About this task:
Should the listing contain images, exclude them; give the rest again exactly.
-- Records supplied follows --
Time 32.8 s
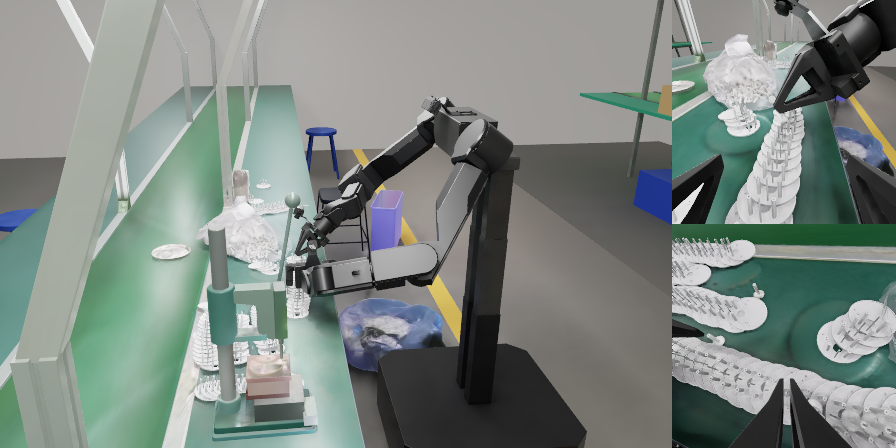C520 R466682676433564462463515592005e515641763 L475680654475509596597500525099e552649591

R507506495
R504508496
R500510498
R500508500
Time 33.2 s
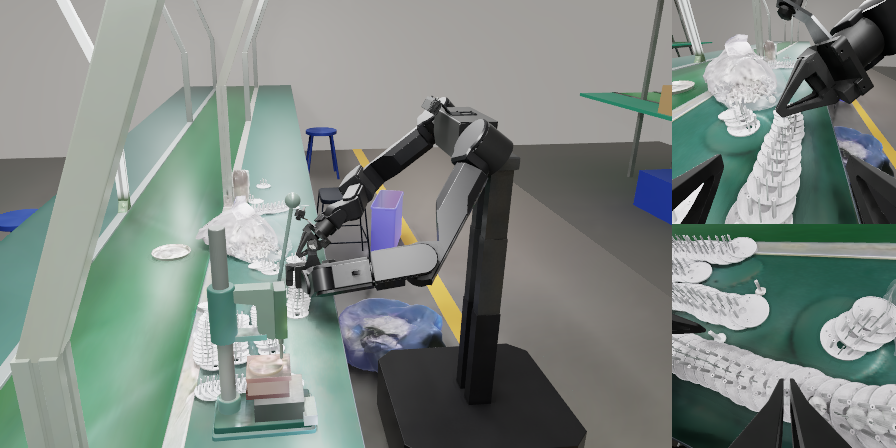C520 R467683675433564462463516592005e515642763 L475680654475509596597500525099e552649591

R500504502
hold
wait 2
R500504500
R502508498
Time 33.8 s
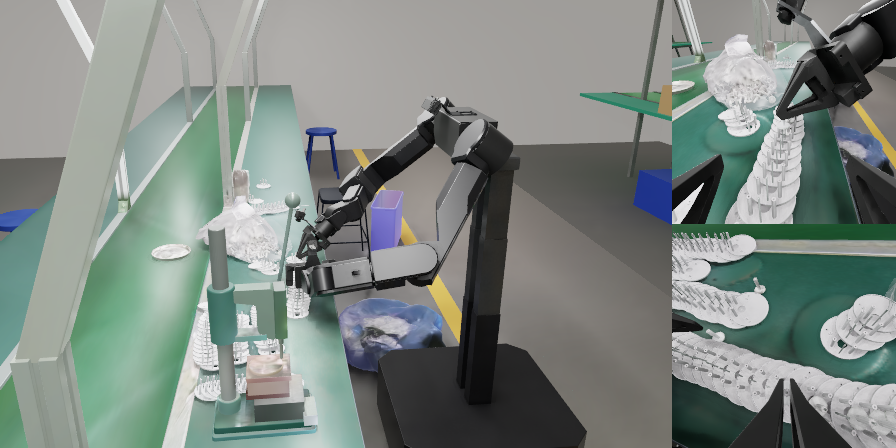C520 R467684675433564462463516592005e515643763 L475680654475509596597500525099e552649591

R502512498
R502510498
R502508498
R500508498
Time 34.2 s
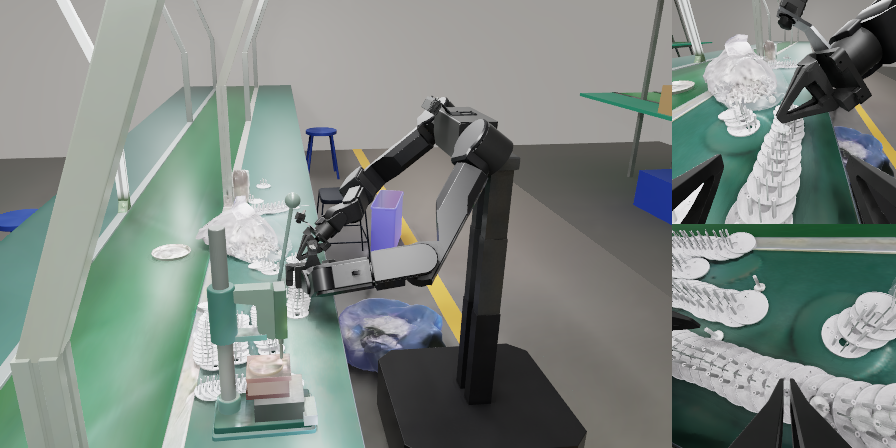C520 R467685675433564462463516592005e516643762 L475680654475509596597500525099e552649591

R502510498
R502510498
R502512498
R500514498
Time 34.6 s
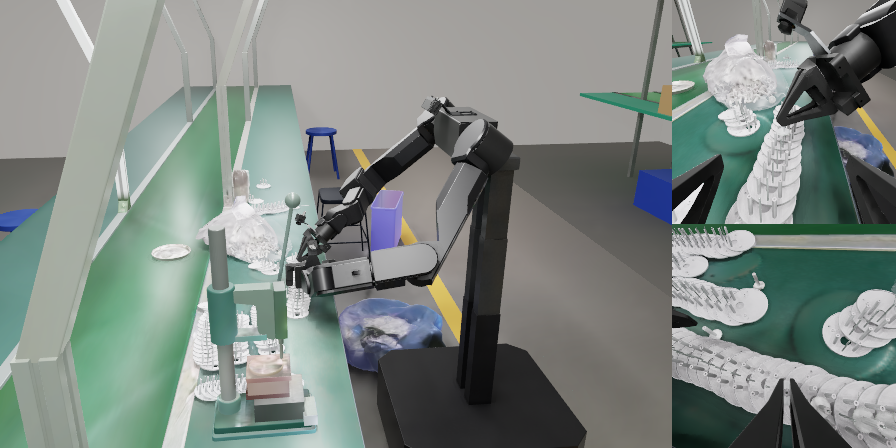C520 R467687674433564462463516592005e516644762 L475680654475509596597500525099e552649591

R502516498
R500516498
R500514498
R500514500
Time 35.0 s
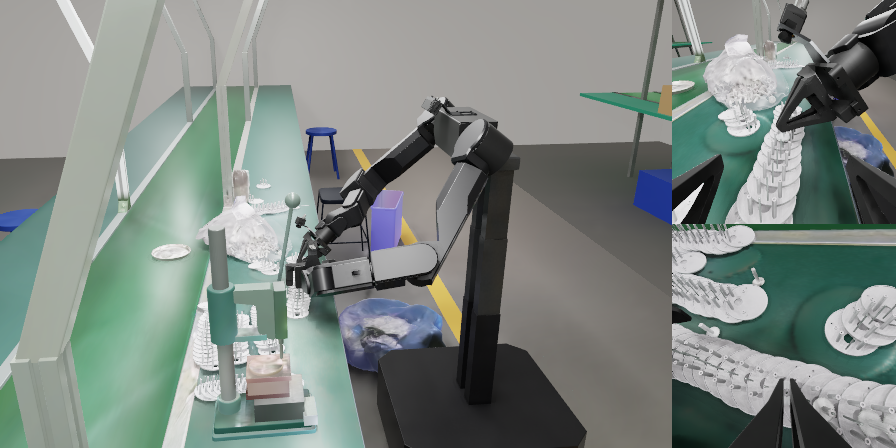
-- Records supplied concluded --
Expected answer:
Time 32.8 s
C520 R466682676433564462463515592005e515641763 L475680654475509596597500525099e552649591

R507506495
R504508496
R500510498
R500508500
Time 33.2 s
C520 R467683675433564462463516592005e515642763 L475680654475509596597500525099e552649591

R500504502
hold
wait 2
R500504500
R502508498
Time 33.8 s
C520 R467684675433564462463516592005e515643763 L475680654475509596597500525099e552649591

R502512498
R502510498
R502508498
R500508498
Time 34.2 s
C520 R467685675433564462463516592005e516643762 L475680654475509596597500525099e552649591

R502510498
R502510498
R502512498
R500514498
Time 34.6 s
C520 R467687674433564462463516592005e516644762 L475680654475509596597500525099e552649591

R502516498
R500516498
R500514498
R500514500
Time 35.0 s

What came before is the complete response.